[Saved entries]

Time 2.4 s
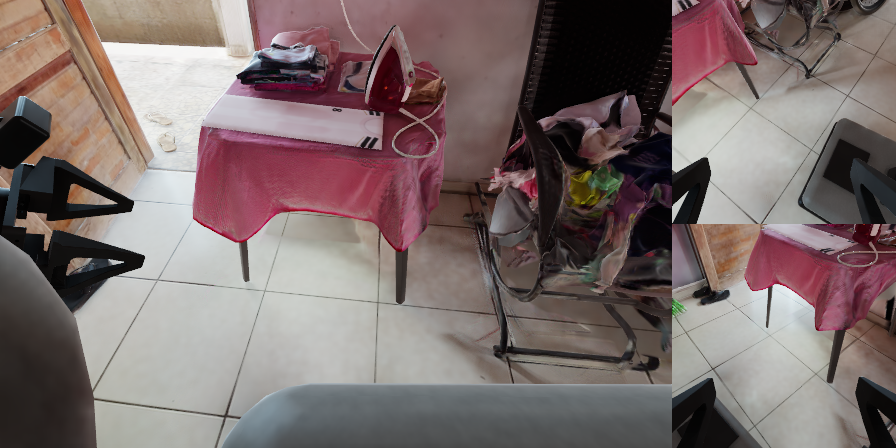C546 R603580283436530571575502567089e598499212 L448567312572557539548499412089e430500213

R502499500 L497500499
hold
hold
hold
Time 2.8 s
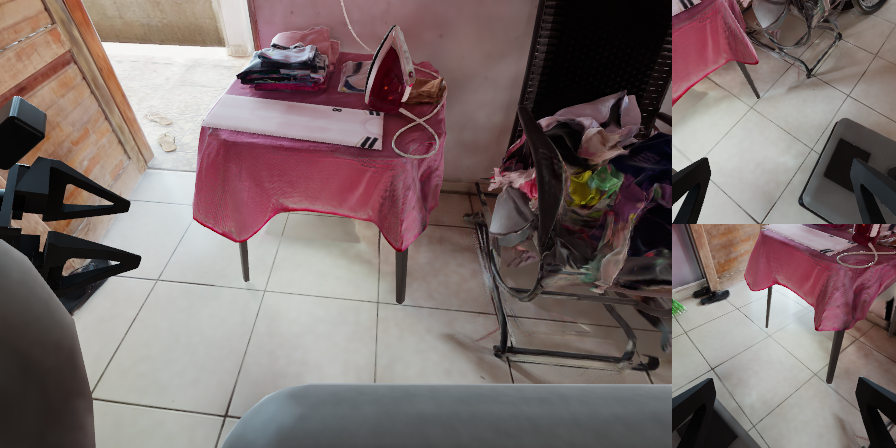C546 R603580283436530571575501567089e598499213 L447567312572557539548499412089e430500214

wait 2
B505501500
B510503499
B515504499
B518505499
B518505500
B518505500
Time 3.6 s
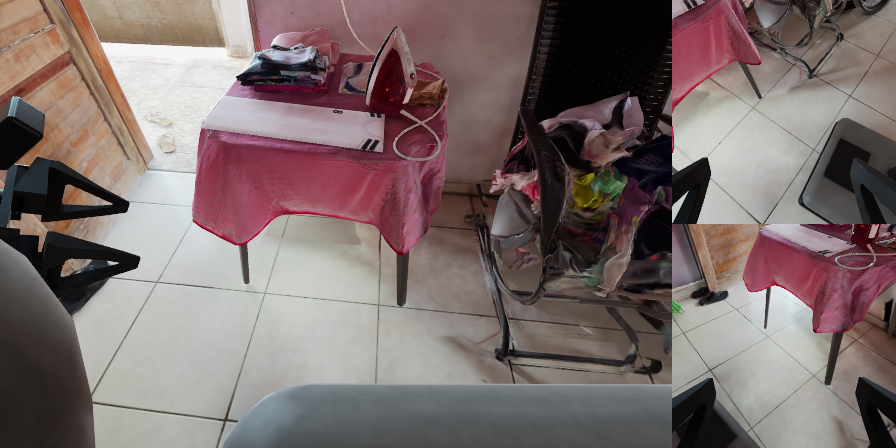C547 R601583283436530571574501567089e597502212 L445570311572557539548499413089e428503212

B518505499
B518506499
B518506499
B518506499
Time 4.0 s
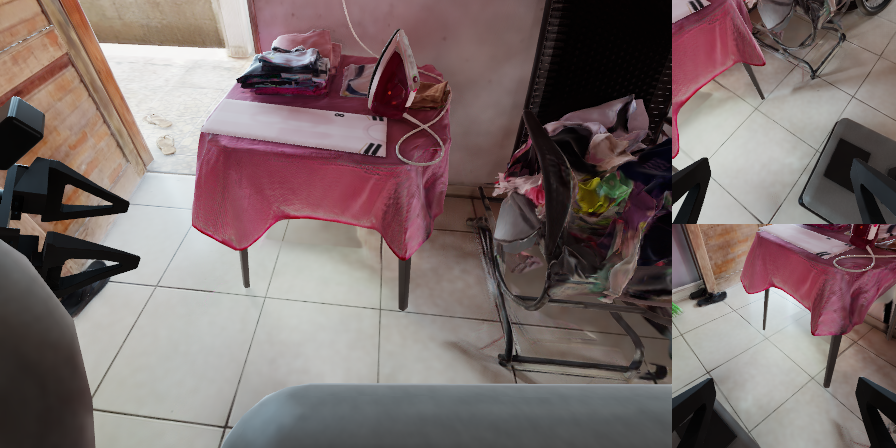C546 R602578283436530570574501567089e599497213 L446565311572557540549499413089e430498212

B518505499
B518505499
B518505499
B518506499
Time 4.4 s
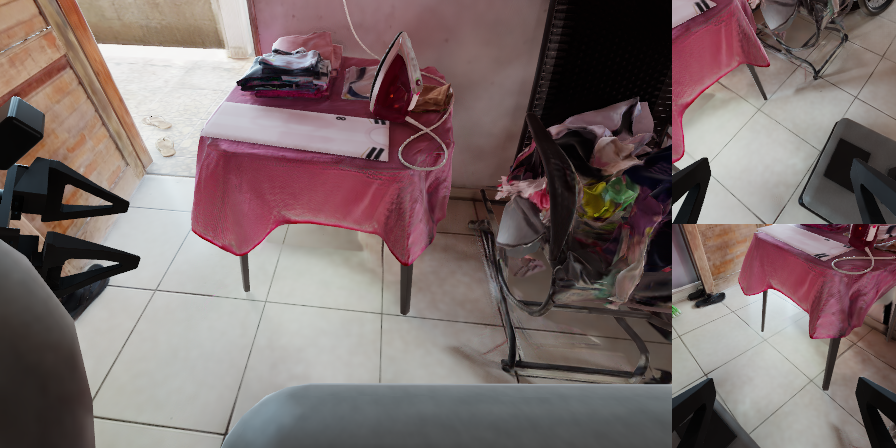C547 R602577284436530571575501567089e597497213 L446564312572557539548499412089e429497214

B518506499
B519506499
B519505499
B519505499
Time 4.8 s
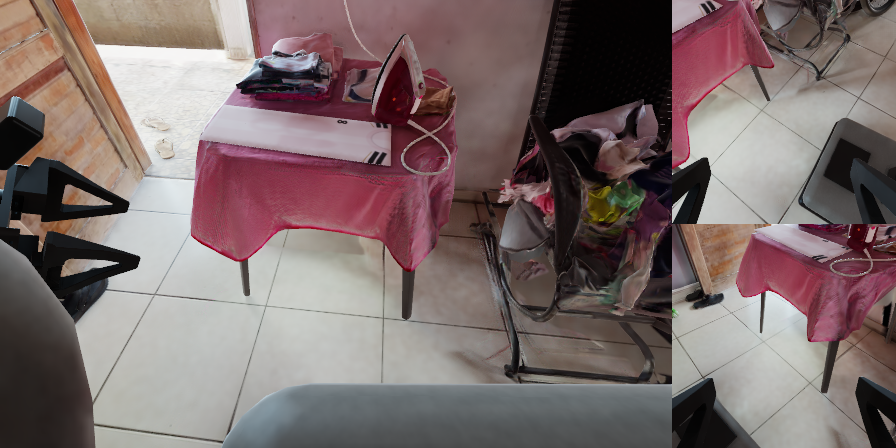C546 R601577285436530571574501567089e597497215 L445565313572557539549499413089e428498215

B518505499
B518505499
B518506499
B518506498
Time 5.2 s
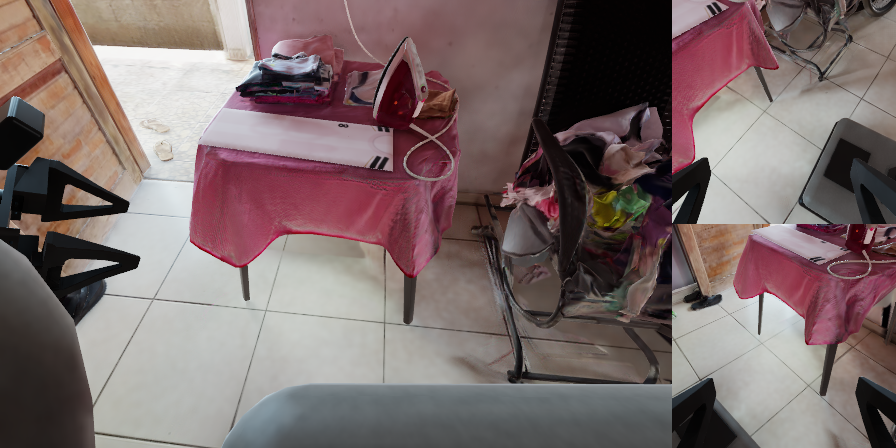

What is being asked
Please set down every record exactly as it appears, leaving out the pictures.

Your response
Time 2.4 s
C546 R603580283436530571575502567089e598499212 L448567312572557539548499412089e430500213

R502499500 L497500499
hold
hold
hold
Time 2.8 s
C546 R603580283436530571575501567089e598499213 L447567312572557539548499412089e430500214

wait 2
B505501500
B510503499
B515504499
B518505499
B518505500
B518505500
Time 3.6 s
C547 R601583283436530571574501567089e597502212 L445570311572557539548499413089e428503212

B518505499
B518506499
B518506499
B518506499
Time 4.0 s
C546 R602578283436530570574501567089e599497213 L446565311572557540549499413089e430498212

B518505499
B518505499
B518505499
B518506499
Time 4.4 s
C547 R602577284436530571575501567089e597497213 L446564312572557539548499412089e429497214

B518506499
B519506499
B519505499
B519505499
Time 4.8 s
C546 R601577285436530571574501567089e597497215 L445565313572557539549499413089e428498215

B518505499
B518505499
B518506499
B518506498
Time 5.2 s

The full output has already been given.